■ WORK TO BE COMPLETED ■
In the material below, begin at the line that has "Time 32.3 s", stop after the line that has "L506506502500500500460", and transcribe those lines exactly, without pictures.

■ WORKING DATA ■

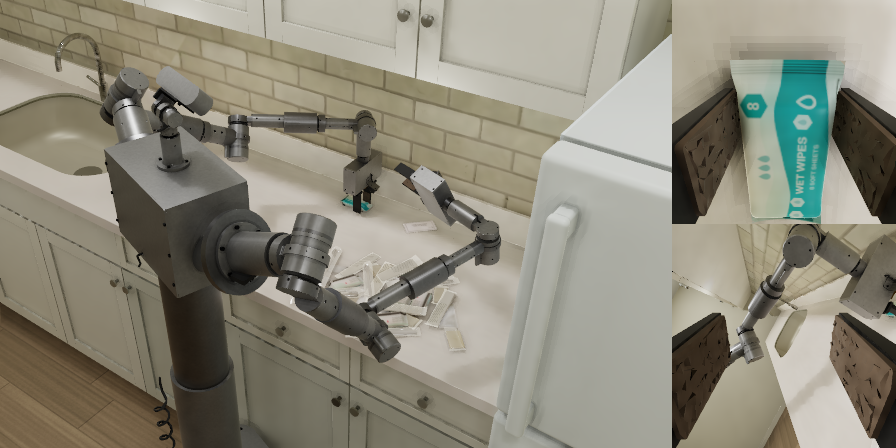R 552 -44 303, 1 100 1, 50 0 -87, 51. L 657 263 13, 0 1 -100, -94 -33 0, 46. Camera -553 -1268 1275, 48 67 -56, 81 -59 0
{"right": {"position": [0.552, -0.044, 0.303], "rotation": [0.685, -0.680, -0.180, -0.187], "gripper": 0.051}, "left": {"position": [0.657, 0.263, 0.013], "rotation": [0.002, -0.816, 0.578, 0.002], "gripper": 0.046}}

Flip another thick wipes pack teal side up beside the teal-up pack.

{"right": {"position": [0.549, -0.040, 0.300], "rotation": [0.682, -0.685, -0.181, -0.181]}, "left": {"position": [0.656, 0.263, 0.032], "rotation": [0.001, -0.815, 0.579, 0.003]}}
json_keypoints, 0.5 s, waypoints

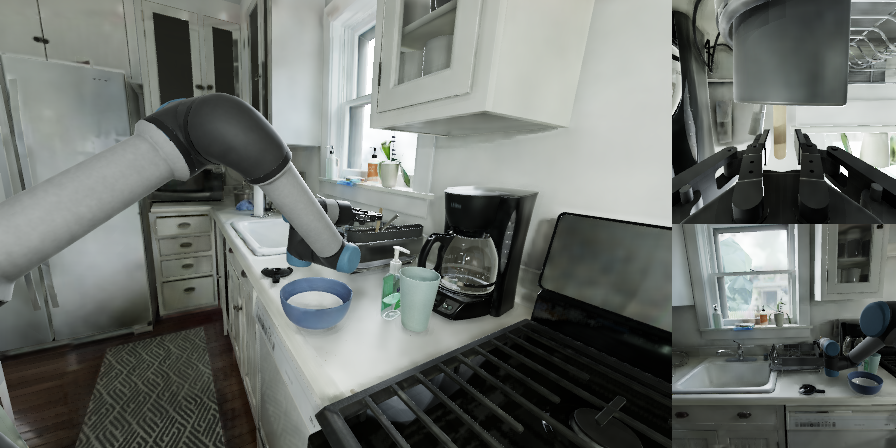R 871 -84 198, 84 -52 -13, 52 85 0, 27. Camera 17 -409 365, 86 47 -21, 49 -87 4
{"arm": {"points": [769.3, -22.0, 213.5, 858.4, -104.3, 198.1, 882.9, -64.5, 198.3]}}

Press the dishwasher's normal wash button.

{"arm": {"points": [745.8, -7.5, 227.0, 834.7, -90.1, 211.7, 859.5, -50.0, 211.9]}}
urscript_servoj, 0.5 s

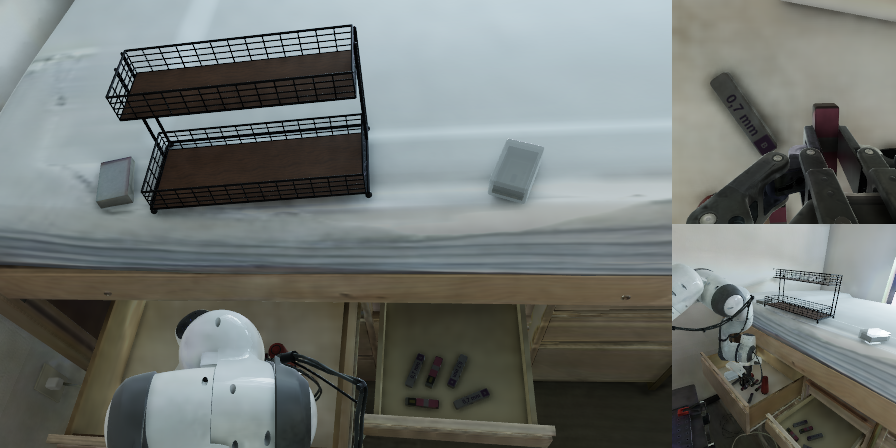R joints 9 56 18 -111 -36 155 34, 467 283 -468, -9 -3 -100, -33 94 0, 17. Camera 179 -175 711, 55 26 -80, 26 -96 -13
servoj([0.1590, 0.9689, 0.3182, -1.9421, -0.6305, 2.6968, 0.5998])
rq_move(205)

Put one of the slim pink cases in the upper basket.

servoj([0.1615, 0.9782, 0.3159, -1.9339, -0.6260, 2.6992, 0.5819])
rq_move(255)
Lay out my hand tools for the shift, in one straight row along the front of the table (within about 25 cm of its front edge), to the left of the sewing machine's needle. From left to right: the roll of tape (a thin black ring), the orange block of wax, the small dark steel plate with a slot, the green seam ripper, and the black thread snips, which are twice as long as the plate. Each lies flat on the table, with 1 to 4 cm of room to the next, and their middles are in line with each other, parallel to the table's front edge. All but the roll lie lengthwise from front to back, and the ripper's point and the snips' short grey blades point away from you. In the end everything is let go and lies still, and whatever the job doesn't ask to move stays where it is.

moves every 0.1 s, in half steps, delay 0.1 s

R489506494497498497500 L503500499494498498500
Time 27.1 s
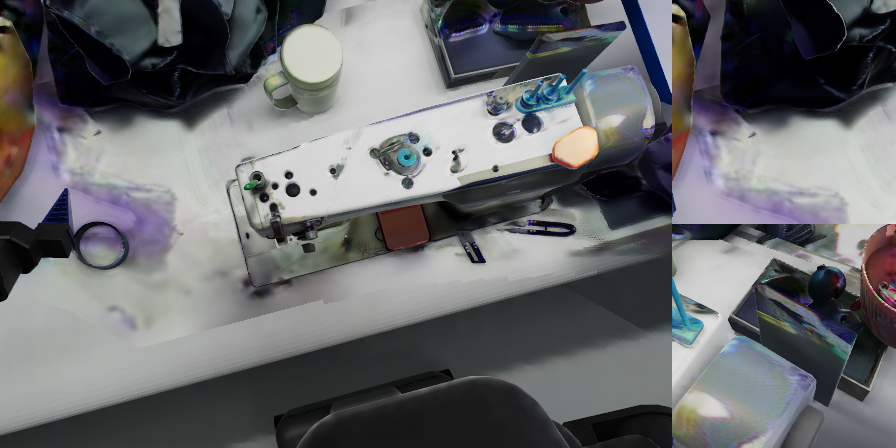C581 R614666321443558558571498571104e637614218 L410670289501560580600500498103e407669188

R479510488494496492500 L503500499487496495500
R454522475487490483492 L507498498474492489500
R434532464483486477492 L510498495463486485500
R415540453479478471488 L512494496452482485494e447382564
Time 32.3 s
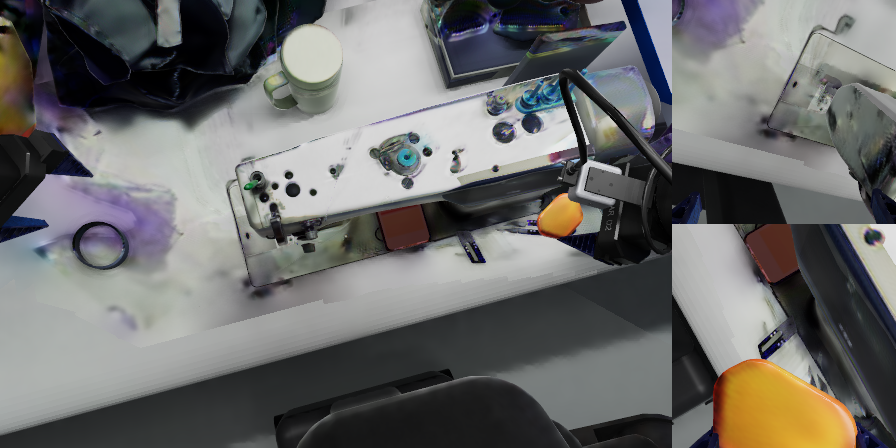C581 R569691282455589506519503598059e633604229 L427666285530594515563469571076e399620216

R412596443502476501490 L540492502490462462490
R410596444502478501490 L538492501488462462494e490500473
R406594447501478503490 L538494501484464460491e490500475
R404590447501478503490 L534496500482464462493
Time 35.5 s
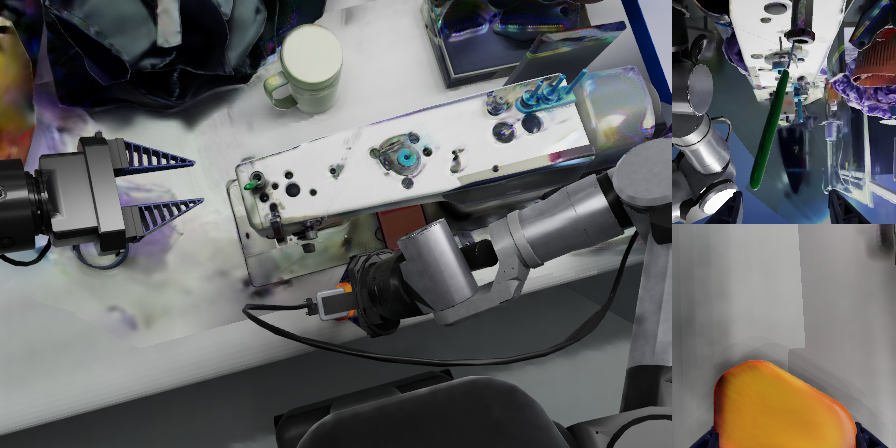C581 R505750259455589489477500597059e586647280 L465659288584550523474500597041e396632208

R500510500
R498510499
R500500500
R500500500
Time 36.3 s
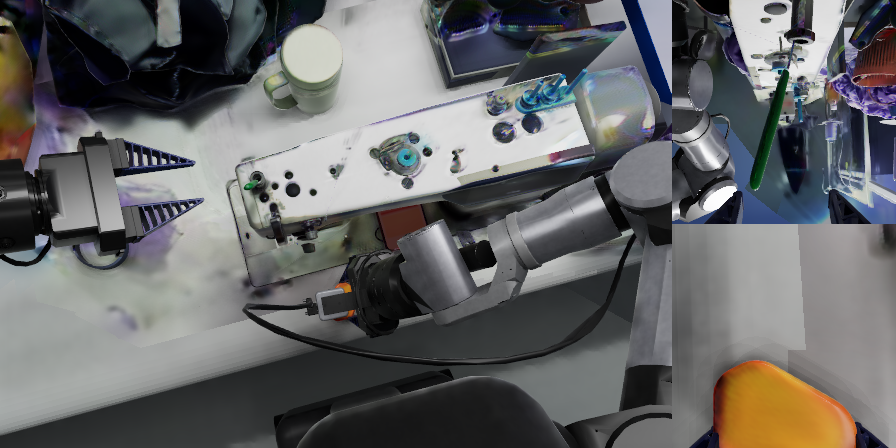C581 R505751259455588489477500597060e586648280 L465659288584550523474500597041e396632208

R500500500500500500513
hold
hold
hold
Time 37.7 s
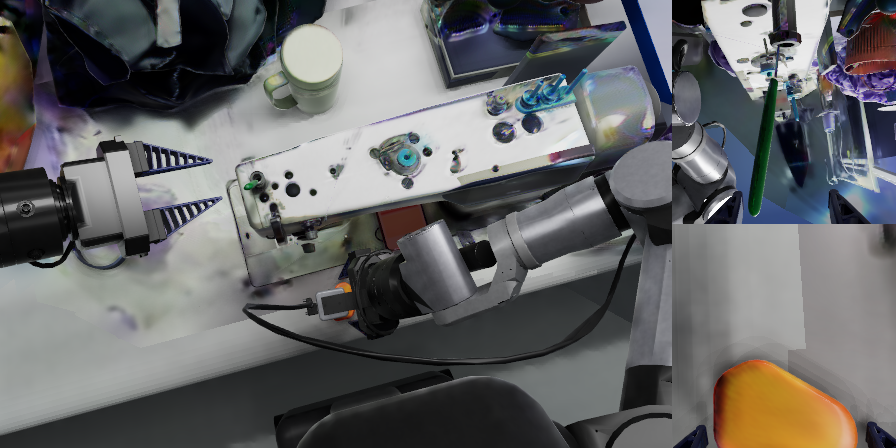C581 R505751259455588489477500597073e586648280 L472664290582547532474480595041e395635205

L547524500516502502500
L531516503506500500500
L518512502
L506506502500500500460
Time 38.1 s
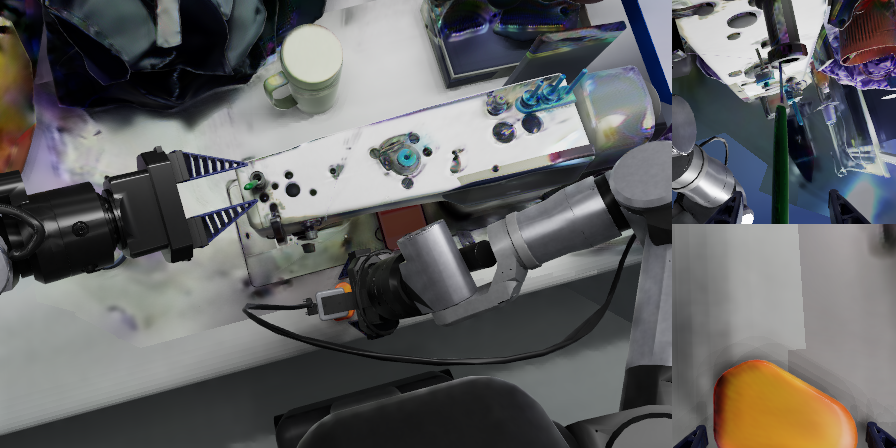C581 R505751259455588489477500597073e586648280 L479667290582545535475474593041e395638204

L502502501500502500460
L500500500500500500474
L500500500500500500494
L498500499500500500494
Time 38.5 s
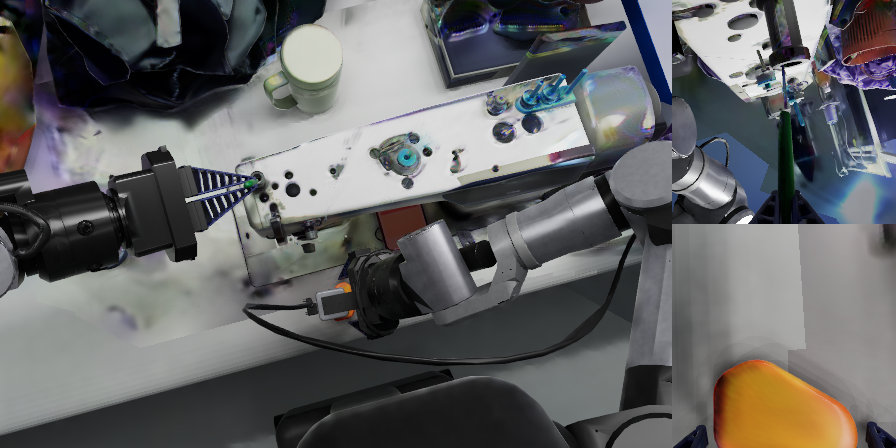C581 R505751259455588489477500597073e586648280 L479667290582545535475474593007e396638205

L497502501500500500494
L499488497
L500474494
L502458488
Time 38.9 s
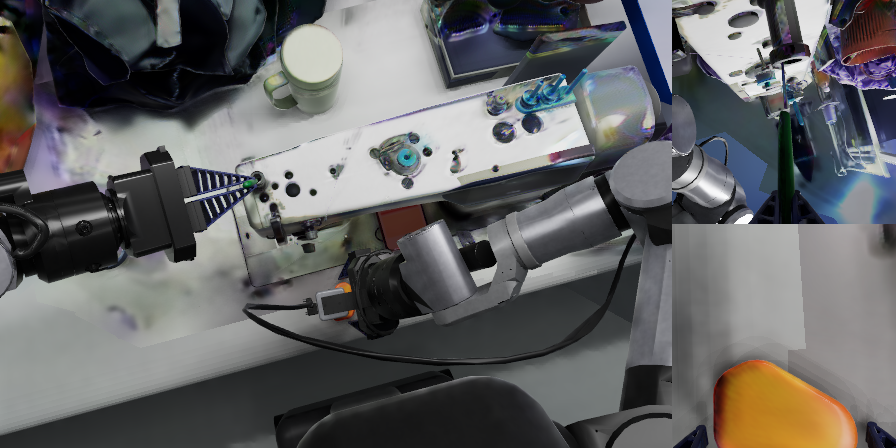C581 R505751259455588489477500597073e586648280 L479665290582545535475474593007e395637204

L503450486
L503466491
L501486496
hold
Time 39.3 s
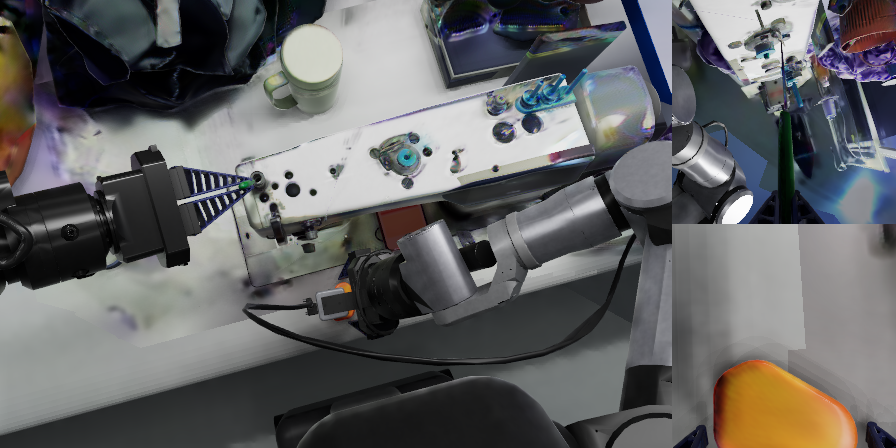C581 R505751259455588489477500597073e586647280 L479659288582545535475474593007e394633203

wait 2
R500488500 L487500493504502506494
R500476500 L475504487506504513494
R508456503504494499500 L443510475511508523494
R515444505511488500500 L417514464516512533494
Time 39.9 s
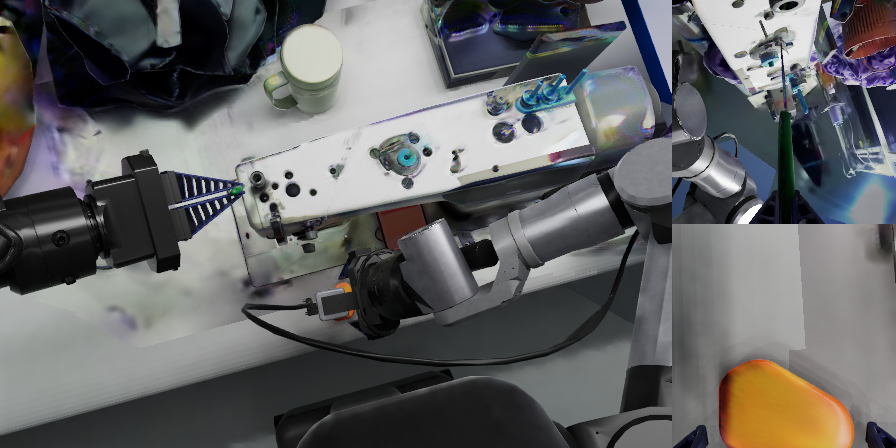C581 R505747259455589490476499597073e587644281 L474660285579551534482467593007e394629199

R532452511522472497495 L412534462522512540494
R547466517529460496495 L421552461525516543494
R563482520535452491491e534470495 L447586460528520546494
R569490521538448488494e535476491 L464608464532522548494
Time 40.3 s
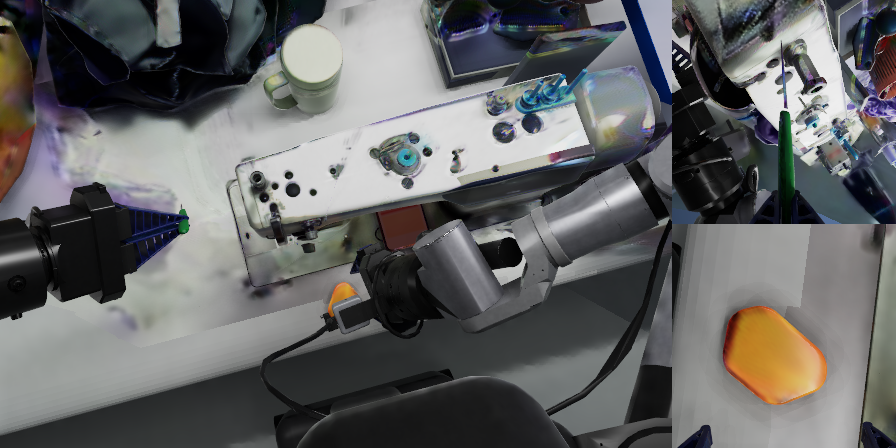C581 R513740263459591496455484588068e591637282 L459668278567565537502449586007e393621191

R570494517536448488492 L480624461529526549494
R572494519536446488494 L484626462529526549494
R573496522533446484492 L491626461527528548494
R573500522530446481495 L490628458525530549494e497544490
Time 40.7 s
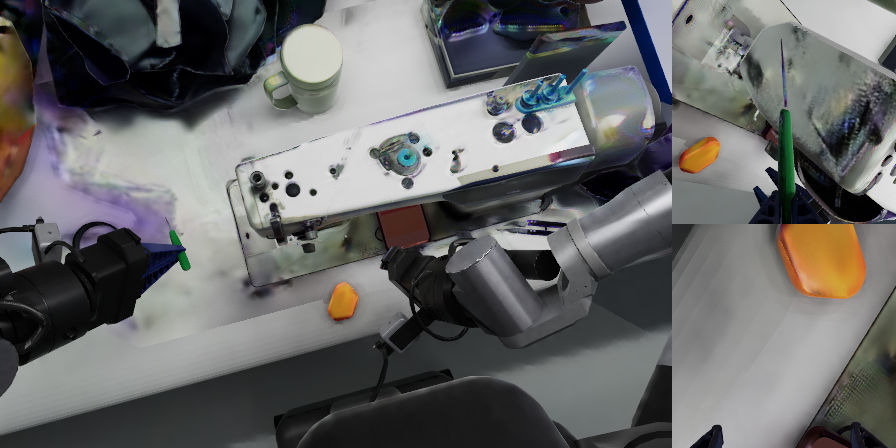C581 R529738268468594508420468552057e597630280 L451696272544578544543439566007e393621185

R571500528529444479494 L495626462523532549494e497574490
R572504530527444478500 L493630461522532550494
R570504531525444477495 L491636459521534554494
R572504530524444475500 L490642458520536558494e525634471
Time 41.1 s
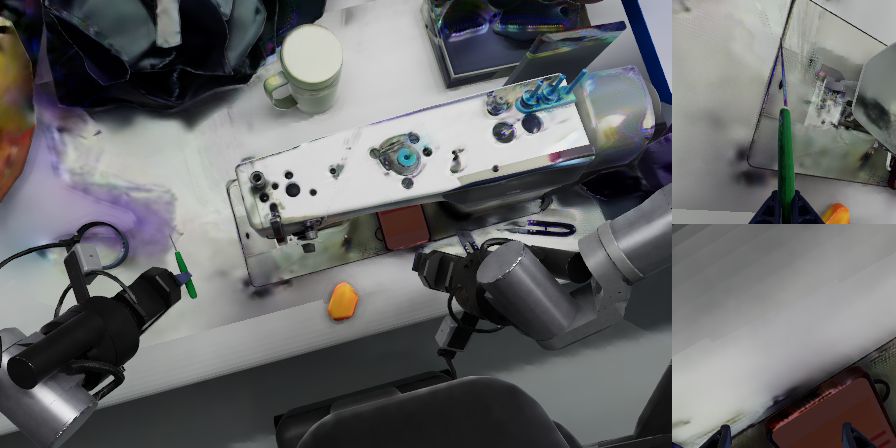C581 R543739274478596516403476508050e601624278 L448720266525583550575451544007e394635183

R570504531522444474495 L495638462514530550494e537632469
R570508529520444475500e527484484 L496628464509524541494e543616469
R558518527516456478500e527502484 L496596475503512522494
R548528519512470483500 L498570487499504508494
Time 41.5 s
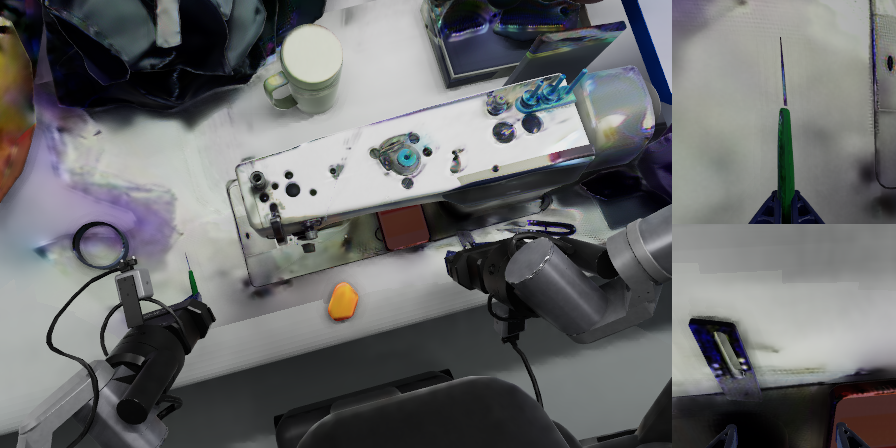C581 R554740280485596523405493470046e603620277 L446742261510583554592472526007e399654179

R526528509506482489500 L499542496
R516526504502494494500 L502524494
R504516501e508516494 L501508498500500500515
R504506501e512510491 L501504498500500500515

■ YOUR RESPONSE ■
Time 32.3 s
C581 R569691282455589506519503598059e633604229 L427666285530594515563469571076e399620216

R412596443502476501490 L540492502490462462490
R410596444502478501490 L538492501488462462494e490500473
R406594447501478503490 L538494501484464460491e490500475
R404590447501478503490 L534496500482464462493
Time 35.5 s
C581 R505750259455589489477500597059e586647280 L465659288584550523474500597041e396632208

R500510500
R498510499
R500500500
R500500500
Time 36.3 s
C581 R505751259455588489477500597060e586648280 L465659288584550523474500597041e396632208

R500500500500500500513
hold
hold
hold
Time 37.7 s
C581 R505751259455588489477500597073e586648280 L472664290582547532474480595041e395635205

L547524500516502502500
L531516503506500500500
L518512502
L506506502500500500460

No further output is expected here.